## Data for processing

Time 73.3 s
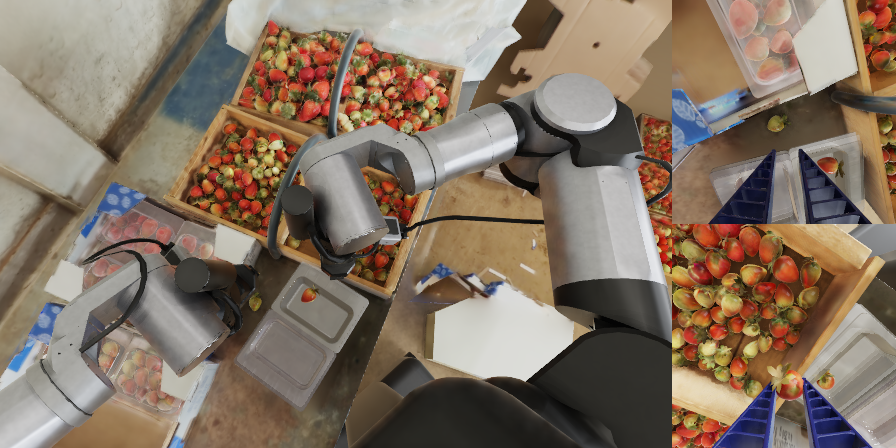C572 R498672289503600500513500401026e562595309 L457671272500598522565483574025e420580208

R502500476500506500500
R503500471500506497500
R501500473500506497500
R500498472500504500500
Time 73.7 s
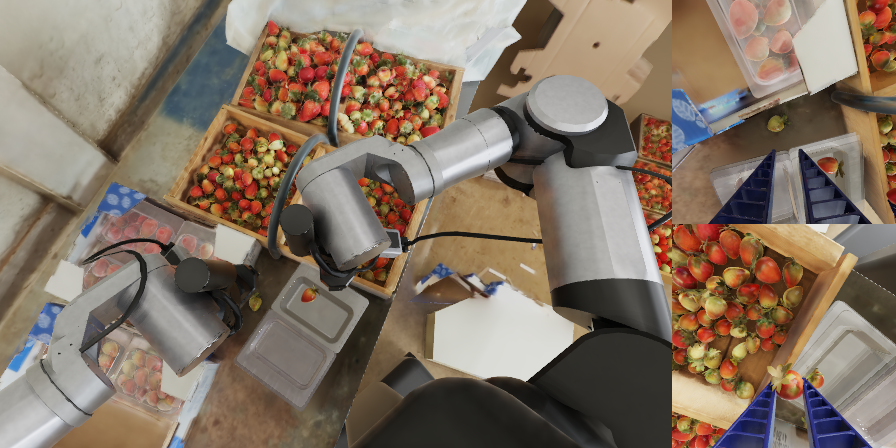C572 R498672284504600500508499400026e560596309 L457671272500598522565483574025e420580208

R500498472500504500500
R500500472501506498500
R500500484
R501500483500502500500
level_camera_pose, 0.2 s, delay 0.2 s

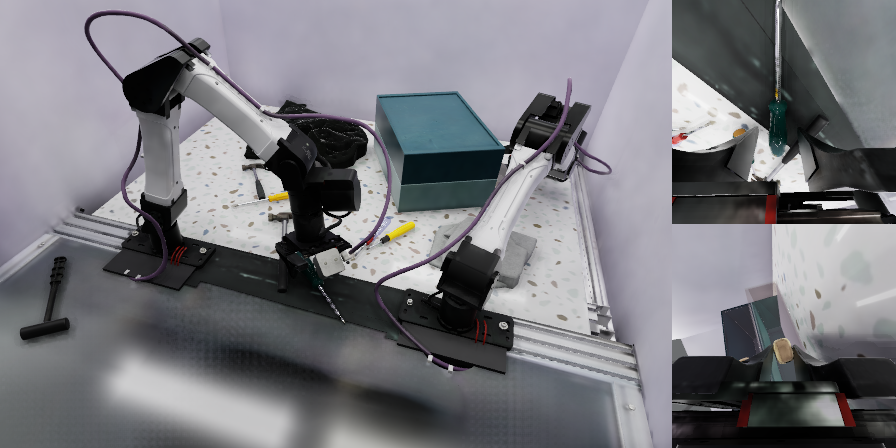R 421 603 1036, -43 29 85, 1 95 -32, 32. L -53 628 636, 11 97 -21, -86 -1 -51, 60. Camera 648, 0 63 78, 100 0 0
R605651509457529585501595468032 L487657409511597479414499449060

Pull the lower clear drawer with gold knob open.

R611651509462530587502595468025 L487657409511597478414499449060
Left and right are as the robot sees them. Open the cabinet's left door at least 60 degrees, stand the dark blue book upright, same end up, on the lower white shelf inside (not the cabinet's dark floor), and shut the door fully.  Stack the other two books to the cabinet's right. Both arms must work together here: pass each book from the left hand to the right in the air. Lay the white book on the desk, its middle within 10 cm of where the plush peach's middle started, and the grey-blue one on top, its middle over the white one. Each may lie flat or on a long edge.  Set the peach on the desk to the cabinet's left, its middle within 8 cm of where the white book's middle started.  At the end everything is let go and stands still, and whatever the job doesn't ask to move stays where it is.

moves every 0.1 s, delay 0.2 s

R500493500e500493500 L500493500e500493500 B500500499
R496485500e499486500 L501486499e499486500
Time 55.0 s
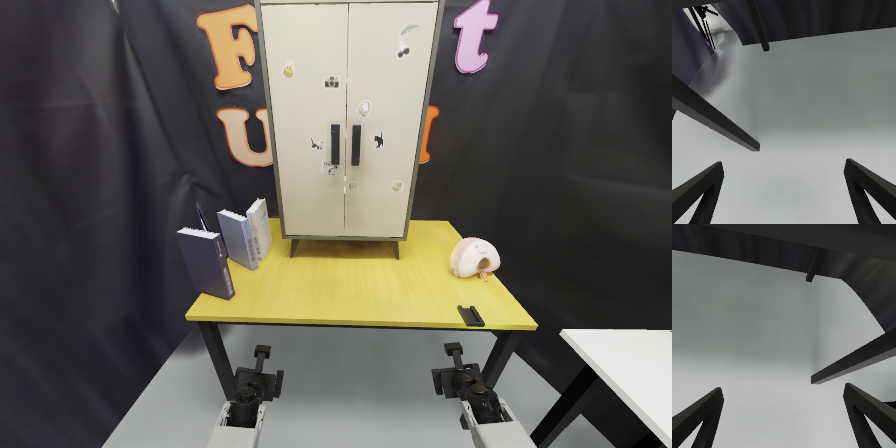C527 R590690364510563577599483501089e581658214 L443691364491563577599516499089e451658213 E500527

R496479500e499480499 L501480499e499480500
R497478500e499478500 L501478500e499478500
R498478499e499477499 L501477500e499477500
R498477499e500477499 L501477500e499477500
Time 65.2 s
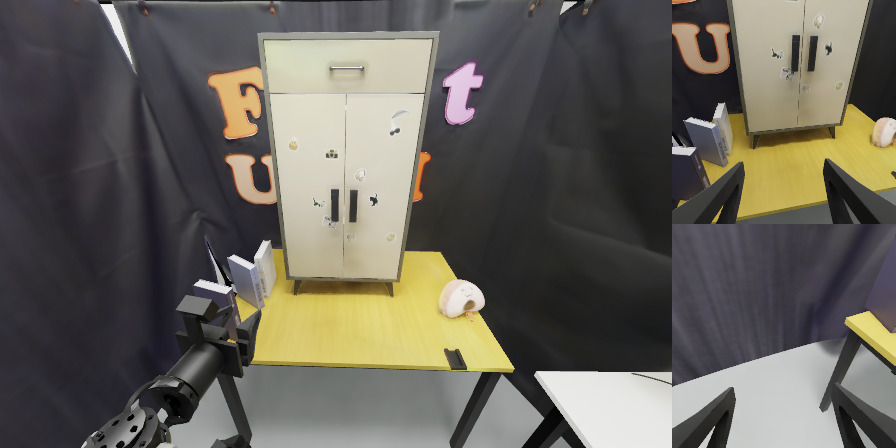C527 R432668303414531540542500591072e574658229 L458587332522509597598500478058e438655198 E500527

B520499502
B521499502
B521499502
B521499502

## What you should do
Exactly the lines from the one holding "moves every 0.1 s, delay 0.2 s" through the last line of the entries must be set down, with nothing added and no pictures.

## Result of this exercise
moves every 0.1 s, delay 0.2 s

R500493500e500493500 L500493500e500493500 B500500499
R496485500e499486500 L501486499e499486500
Time 55.0 s
C527 R590690364510563577599483501089e581658214 L443691364491563577599516499089e451658213 E500527

R496479500e499480499 L501480499e499480500
R497478500e499478500 L501478500e499478500
R498478499e499477499 L501477500e499477500
R498477499e500477499 L501477500e499477500
Time 65.2 s
C527 R432668303414531540542500591072e574658229 L458587332522509597598500478058e438655198 E500527

B520499502
B521499502
B521499502
B521499502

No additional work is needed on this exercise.